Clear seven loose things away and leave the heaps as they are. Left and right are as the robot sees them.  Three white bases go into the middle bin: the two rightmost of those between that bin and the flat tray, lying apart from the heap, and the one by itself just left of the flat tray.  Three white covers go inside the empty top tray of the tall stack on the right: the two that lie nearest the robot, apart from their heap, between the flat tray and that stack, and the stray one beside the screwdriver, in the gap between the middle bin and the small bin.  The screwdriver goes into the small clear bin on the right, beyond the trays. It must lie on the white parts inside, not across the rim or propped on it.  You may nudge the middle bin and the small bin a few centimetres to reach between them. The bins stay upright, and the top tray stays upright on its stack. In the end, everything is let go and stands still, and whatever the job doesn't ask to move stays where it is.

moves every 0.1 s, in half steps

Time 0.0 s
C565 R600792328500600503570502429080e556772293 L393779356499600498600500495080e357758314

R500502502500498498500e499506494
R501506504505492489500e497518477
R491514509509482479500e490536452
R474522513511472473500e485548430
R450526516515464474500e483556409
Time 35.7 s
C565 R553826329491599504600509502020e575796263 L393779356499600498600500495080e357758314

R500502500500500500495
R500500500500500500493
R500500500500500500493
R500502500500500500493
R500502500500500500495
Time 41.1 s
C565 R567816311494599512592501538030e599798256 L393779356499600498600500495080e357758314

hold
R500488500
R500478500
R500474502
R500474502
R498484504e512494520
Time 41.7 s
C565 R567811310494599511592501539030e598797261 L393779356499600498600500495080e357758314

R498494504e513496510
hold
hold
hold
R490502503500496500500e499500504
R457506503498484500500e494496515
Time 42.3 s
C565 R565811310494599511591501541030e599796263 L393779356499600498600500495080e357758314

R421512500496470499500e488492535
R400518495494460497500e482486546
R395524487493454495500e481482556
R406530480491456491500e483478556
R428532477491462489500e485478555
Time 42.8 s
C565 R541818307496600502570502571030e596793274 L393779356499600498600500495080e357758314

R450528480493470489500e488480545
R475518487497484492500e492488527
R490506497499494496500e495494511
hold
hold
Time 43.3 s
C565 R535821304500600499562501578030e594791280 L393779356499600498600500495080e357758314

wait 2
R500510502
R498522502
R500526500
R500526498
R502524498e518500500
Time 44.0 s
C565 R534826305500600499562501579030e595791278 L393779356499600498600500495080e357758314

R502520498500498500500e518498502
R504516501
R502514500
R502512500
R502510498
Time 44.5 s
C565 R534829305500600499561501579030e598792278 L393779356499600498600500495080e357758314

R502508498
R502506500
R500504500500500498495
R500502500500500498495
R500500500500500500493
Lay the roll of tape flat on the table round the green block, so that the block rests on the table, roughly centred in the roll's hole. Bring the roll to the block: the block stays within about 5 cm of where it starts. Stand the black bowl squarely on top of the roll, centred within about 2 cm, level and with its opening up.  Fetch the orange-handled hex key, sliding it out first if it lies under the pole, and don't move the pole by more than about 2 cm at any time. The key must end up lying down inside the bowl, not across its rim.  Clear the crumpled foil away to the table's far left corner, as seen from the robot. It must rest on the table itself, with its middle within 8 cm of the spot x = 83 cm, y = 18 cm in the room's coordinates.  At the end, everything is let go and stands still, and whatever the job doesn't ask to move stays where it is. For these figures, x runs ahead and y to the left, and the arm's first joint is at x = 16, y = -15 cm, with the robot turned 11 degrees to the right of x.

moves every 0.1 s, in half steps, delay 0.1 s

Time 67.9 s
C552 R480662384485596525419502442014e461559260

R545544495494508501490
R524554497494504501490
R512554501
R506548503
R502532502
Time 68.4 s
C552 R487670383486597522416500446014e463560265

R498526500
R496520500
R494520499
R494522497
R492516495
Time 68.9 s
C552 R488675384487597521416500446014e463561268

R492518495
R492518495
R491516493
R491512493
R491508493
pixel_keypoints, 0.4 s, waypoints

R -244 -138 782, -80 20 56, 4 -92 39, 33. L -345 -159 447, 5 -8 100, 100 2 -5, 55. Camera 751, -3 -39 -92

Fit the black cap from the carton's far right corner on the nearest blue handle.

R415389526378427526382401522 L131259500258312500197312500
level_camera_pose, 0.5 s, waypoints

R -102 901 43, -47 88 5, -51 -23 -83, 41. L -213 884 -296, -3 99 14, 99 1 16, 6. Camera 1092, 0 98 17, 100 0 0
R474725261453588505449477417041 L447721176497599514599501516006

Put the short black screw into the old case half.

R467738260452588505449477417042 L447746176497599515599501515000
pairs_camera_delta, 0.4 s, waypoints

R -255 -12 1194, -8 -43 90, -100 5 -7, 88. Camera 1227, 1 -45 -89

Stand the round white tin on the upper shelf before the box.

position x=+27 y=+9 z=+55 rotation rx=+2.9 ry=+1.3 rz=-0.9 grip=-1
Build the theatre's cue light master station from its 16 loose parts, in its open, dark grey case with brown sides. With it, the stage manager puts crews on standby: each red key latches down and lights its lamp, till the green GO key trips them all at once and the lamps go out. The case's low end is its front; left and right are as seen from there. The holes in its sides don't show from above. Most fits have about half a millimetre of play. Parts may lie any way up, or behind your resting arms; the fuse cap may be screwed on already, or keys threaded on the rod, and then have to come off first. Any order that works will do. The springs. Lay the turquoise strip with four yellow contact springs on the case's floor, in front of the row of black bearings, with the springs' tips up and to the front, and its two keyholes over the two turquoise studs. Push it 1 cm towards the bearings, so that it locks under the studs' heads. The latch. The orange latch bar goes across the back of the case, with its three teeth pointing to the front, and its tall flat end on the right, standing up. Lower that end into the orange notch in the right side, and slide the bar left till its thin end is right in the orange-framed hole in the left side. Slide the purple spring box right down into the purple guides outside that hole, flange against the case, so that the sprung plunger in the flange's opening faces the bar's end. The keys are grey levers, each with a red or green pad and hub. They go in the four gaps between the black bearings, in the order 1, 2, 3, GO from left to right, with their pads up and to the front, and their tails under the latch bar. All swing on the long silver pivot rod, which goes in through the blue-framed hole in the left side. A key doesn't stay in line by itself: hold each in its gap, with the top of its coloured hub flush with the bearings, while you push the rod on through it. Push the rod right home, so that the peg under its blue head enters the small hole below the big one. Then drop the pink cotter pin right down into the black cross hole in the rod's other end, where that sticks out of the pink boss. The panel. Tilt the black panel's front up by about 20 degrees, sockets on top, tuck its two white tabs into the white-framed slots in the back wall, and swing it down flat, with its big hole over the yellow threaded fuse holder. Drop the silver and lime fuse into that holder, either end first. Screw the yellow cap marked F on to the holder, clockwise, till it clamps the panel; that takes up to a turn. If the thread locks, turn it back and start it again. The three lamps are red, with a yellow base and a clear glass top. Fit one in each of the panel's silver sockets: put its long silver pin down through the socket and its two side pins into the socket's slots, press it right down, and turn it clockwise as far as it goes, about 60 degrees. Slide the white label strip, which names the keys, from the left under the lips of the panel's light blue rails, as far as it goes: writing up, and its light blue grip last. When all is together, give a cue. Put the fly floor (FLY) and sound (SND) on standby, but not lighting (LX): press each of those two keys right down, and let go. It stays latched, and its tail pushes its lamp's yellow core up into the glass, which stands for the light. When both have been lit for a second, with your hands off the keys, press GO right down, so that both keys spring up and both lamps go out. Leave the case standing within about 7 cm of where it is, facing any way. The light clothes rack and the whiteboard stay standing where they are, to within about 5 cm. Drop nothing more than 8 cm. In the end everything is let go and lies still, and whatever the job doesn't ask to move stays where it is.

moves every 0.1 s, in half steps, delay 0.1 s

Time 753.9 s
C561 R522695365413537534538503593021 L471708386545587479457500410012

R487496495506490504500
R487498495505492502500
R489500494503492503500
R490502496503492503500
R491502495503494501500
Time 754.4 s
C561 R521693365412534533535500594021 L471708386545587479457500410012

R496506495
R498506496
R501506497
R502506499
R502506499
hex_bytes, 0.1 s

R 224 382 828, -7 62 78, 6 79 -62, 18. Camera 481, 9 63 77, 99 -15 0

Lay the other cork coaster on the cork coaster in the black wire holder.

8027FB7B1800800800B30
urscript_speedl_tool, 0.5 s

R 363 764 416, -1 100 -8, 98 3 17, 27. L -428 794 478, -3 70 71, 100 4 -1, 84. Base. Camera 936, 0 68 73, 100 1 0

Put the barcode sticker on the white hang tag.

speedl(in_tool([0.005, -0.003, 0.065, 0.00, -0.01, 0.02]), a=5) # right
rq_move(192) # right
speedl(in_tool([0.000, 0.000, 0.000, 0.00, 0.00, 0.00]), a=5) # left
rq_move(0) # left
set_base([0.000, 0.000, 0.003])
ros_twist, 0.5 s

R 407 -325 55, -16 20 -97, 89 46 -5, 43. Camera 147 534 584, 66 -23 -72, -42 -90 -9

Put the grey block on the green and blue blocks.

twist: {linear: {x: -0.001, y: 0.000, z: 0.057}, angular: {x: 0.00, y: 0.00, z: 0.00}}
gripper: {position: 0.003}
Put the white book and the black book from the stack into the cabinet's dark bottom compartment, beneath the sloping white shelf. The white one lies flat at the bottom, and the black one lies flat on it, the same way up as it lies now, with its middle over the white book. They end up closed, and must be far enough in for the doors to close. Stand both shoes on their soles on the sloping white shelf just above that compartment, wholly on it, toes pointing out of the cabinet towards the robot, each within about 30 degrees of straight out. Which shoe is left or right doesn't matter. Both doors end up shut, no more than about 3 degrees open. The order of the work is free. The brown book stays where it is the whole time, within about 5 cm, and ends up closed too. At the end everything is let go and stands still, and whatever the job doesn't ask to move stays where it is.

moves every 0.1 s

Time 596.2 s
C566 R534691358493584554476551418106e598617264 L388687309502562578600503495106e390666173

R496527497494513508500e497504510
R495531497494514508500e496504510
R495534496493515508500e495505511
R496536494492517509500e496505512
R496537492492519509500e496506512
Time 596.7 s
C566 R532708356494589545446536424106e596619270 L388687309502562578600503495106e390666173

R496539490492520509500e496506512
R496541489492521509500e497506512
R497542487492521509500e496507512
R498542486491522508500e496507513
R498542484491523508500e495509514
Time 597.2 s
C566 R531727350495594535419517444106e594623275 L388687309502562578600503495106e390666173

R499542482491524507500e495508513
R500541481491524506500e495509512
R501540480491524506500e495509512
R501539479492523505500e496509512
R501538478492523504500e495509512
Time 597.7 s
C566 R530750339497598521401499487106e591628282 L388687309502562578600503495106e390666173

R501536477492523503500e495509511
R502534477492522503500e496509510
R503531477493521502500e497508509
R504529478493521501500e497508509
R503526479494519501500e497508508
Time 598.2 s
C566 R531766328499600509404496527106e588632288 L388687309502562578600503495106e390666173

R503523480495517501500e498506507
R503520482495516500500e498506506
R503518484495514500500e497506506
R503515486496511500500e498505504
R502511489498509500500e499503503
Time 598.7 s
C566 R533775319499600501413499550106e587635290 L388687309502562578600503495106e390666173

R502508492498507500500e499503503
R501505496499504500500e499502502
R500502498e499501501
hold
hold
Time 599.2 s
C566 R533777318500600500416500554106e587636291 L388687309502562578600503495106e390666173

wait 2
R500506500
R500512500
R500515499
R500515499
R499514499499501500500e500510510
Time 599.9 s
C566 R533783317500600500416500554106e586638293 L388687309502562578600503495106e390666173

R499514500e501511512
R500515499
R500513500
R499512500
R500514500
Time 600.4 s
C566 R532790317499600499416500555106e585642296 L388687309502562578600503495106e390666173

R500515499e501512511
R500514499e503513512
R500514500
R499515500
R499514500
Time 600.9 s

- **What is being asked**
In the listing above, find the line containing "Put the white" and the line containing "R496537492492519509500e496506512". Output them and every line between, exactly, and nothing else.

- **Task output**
Put the white book and the black book from the stack into the cabinet's dark bottom compartment, beneath the sloping white shelf. The white one lies flat at the bottom, and the black one lies flat on it, the same way up as it lies now, with its middle over the white book. They end up closed, and must be far enough in for the doors to close. Stand both shoes on their soles on the sloping white shelf just above that compartment, wholly on it, toes pointing out of the cabinet towards the robot, each within about 30 degrees of straight out. Which shoe is left or right doesn't matter. Both doors end up shut, no more than about 3 degrees open. The order of the work is free. The brown book stays where it is the whole time, within about 5 cm, and ends up closed too. At the end everything is let go and stands still, and whatever the job doesn't ask to move stays where it is.

moves every 0.1 s

Time 596.2 s
C566 R534691358493584554476551418106e598617264 L388687309502562578600503495106e390666173

R496527497494513508500e497504510
R495531497494514508500e496504510
R495534496493515508500e495505511
R496536494492517509500e496505512
R496537492492519509500e496506512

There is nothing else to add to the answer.